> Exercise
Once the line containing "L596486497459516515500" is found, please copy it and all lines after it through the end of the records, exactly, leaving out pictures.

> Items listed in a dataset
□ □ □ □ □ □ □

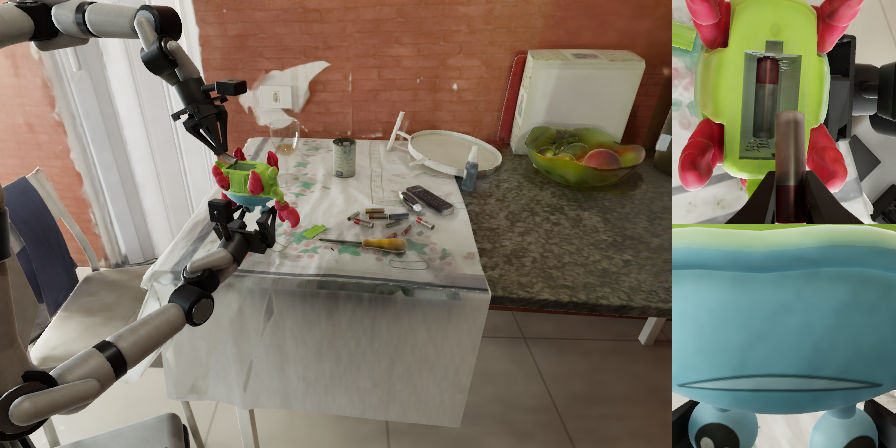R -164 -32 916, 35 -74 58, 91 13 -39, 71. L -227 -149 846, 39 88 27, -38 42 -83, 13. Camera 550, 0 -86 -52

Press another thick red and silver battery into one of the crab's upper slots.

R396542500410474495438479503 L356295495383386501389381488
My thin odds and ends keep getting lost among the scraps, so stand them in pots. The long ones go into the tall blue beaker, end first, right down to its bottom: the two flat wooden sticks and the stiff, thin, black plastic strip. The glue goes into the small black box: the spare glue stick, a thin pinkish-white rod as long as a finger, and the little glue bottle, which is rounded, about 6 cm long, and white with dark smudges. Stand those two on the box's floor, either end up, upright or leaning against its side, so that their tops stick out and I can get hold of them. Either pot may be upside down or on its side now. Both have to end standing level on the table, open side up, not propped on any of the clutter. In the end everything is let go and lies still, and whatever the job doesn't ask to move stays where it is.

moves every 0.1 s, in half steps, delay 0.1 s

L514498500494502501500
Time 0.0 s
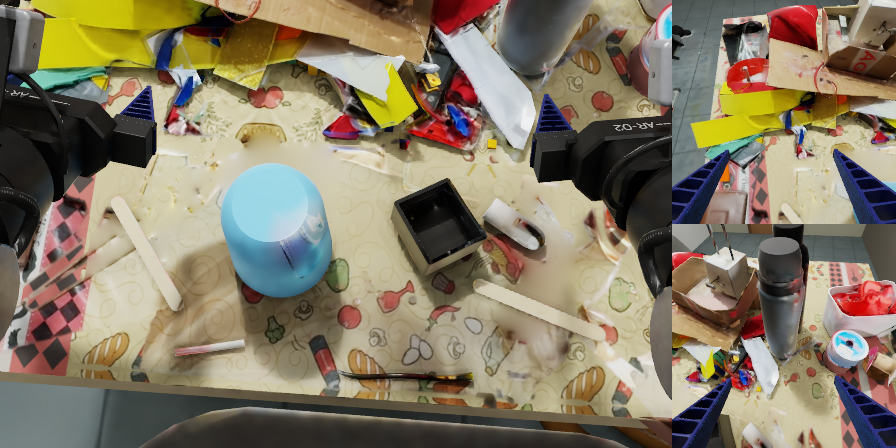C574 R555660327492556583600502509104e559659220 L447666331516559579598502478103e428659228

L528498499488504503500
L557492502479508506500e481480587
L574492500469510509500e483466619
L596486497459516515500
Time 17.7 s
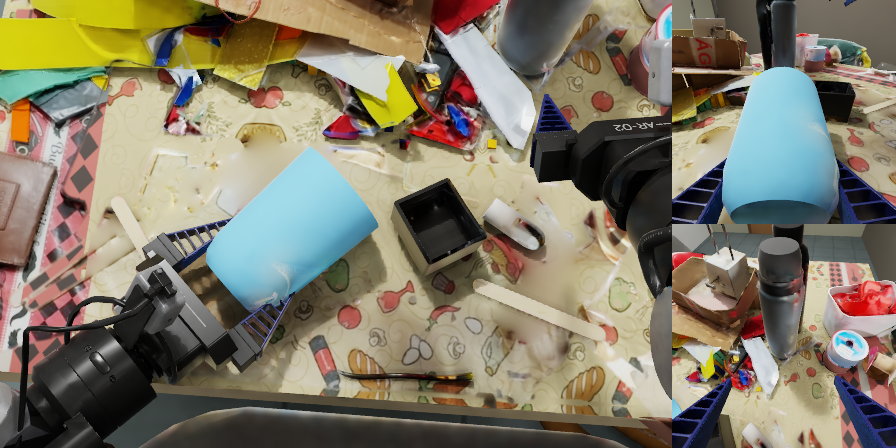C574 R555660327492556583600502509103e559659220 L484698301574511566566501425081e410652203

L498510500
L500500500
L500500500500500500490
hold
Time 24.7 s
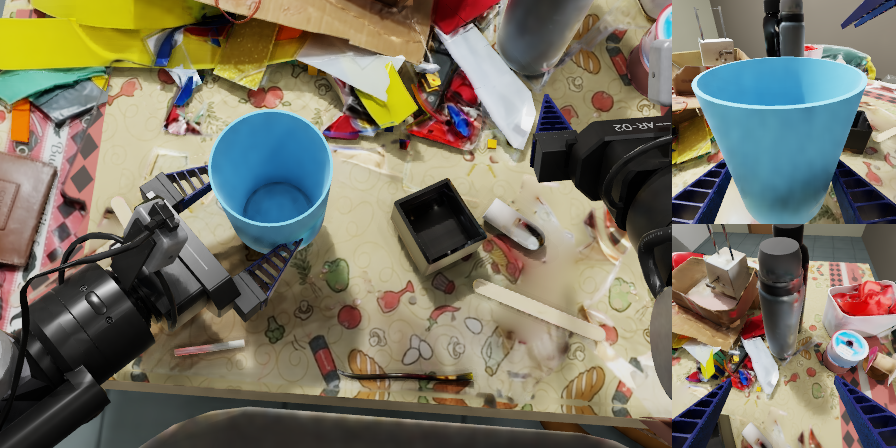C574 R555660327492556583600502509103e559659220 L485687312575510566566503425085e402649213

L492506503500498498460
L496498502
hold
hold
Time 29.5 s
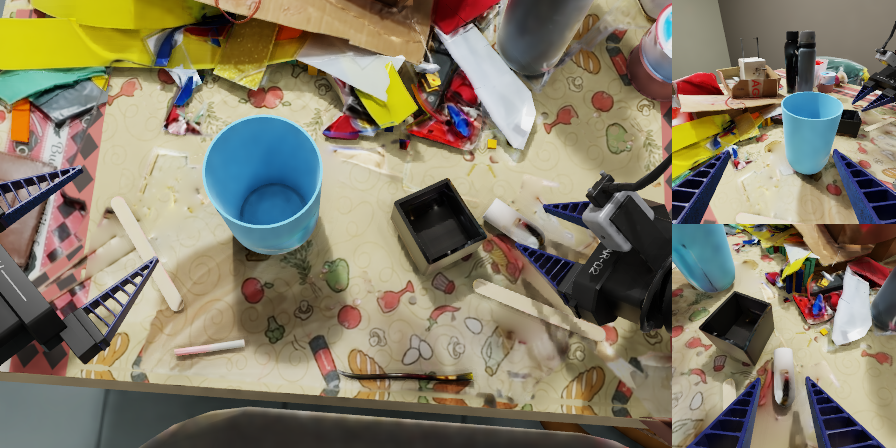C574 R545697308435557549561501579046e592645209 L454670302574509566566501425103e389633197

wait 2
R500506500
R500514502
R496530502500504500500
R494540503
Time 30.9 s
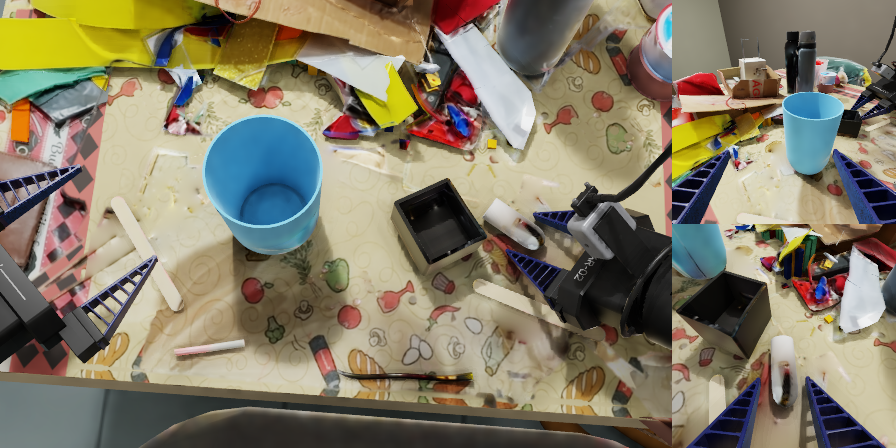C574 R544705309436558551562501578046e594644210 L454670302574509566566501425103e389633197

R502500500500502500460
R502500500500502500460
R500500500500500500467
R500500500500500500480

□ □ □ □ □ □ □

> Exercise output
L596486497459516515500
Time 17.7 s
C574 R555660327492556583600502509103e559659220 L484698301574511566566501425081e410652203

L498510500
L500500500
L500500500500500500490
hold
Time 24.7 s
C574 R555660327492556583600502509103e559659220 L485687312575510566566503425085e402649213

L492506503500498498460
L496498502
hold
hold
Time 29.5 s
C574 R545697308435557549561501579046e592645209 L454670302574509566566501425103e389633197

wait 2
R500506500
R500514502
R496530502500504500500
R494540503
Time 30.9 s
C574 R544705309436558551562501578046e594644210 L454670302574509566566501425103e389633197

R502500500500502500460
R502500500500502500460
R500500500500500500467
R500500500500500500480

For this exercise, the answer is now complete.